PHILADELPHIA, PA — For years controversy has surrounded whether electronic medical records (EMR) would lead to increased patient safety, cut medical errors, and reduce healthcare costs. Now, researchers at the University of Pennsylvania School of Medicine have discovered a way to get another bonus from the implementation of electronic medical records: testing the efficacy of treatments for disease.
In the first study of its kind, Richard Tannen, M.D., Professor of Medicine at the University of Pennsylvania School of Medicine, led a team of researchers to find out if patient data, as captured by EMR databases, could be used to obtain vital information as effectively as randomized clinical trials, when evaluating drug therapies. The study appeared online last week in the British Medical Journal.
“Our findings show that if you do studies using EMR databases and you conduct analyses using new biostatistical methods we developed, we get results that are valid,” Tannen says. “That’s the real message of our paper — this can work.”
In January 2009, President Barack Obama unveiled plans to implement electronic medical records nationwide within five years, arguing that such a plan was crucial in the fight against rising health care costs. Of the nearly $900 billion in Obama’s planned stimulus package currently before the United States Senate, $20 billion is proposed for electronic health records.
Tannen says he and his group recognized that the large EMR databases containing compiled medical information could potentially give researchers the ability to study groups reflective of the total population, not just those who participate in clinical trials, and circumvent studies too costly or unethical for clinical trials. However, such databases contain observational information, which critics argue do not offer the same level of control as randomized trials.
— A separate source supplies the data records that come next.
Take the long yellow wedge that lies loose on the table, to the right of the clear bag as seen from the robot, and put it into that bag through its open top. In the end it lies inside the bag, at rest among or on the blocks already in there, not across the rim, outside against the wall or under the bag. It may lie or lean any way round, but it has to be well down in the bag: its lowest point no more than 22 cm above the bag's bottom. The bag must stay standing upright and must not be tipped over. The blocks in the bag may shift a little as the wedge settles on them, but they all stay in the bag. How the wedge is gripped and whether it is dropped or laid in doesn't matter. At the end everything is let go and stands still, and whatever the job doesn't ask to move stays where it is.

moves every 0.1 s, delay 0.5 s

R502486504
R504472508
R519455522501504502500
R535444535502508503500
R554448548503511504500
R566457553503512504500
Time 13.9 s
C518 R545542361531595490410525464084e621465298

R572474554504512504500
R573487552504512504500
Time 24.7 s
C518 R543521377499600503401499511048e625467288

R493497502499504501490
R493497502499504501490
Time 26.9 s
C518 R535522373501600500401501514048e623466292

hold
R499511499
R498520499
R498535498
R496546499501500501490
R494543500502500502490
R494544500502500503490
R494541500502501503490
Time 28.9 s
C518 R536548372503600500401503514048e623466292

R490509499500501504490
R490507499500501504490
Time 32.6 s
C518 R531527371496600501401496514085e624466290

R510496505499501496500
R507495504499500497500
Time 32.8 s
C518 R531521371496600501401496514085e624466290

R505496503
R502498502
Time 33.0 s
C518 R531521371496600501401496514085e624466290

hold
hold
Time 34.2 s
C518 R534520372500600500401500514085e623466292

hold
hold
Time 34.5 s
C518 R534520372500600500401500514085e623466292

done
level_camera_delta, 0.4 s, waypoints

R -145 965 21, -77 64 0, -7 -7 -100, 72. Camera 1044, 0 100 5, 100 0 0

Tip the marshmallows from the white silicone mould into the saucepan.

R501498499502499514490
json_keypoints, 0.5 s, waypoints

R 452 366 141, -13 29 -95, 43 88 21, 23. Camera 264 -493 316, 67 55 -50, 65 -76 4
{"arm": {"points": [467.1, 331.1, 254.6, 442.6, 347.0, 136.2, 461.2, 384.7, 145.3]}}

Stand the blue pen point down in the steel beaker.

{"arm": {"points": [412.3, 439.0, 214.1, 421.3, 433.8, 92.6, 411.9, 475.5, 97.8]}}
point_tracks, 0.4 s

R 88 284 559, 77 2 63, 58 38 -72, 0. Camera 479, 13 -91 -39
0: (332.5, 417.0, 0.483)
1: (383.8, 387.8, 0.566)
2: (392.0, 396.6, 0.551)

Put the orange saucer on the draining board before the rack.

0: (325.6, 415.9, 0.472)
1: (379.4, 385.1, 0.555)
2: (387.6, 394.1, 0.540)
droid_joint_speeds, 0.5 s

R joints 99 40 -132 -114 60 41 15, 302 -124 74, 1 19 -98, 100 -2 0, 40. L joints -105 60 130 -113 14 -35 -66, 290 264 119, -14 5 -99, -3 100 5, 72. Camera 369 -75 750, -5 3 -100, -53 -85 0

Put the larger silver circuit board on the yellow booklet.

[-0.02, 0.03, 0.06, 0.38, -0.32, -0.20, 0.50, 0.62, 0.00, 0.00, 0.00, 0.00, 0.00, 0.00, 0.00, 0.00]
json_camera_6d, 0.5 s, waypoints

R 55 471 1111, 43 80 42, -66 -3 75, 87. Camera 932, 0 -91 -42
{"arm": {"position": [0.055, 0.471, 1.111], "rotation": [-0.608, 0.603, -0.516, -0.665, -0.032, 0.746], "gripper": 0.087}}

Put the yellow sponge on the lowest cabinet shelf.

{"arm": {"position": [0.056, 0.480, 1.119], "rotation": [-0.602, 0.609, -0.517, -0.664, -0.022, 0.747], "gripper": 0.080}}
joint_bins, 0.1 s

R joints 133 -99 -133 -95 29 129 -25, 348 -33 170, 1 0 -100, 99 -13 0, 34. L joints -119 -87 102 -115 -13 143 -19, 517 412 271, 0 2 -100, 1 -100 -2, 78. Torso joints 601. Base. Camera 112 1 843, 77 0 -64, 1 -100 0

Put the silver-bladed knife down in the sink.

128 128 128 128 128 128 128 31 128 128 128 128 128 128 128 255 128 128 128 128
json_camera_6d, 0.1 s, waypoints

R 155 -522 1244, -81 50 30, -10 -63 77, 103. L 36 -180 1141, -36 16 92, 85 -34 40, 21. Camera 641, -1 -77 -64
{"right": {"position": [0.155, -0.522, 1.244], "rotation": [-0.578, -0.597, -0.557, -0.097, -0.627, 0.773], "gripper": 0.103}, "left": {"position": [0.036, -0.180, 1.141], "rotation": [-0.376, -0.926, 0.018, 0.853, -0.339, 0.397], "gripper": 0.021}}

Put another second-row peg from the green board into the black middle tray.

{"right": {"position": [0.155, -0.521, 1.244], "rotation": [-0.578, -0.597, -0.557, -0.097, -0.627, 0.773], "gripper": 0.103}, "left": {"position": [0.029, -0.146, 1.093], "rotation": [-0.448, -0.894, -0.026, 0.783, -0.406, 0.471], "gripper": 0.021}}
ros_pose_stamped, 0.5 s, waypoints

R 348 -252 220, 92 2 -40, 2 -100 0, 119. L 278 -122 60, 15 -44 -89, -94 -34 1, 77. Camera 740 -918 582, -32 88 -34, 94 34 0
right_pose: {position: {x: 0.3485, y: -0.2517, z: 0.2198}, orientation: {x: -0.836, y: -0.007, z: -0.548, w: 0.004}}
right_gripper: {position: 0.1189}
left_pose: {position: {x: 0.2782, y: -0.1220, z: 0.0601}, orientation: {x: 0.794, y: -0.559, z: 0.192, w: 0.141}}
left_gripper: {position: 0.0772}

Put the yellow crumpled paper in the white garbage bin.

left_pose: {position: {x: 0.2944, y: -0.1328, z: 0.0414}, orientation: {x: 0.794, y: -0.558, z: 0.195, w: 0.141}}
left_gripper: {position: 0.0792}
“Our study cautiously, yet strongly, suggests that enormous amounts of information within electronic medical records can be used to expand evidence of how we should or shouldn’t manage healthcare,” Tannen says.
To address criticisms of observational studies, Tannen’s group had to first determine a way to use EMR databases for insights on therapy efficacy and then prove the results they found were valid.
Beginning six years ago, Tannen’s team selected six previously performed randomized trials with 17 measured outcomes and compared them to study data from an electronic database — the UK general practice research database (GPRD), which included the medical records of roughly 8 million patients. Treatment efficacy was determined by the prevalence of cardiovascular outcomes, such as stroke, heart attack and death.
After using standard biostatistical methods to adjust for differences in the treated and untreated groups in the analysis of the database information, Tannen found that there were no differences in the database outcomes compared to randomized clinical trials in nine out of 17 outcomes.
In the other eight outcomes, Tannen’s group used an additional new biostatistical approach they discovered that controlled for differences between the treated and untreated groups prior to the time the study began. By using the new biostatistical method instead of the standard approach, the researchers showed there were no differences between the outcomes in the EMR database study compared to the randomized clinical trials.
Though Tannen warns the ability to use EMR databases from the United States to measure the efficacy of therapies will take more than 10 years of national data, he says the results of his study should serve as a catalyst for more researchers to explore the accuracy of the information that can be obtained using EMR database studies.
“An appropriately configured EMR database could offer an invaluable tool, but we need to get to work now on how to configure it properly,” Tannen says. “If we don’t worry about this issue right now and promote a higher investment in the area of EMR research, we’ll lose an opportunity, an enormous health opportunity.”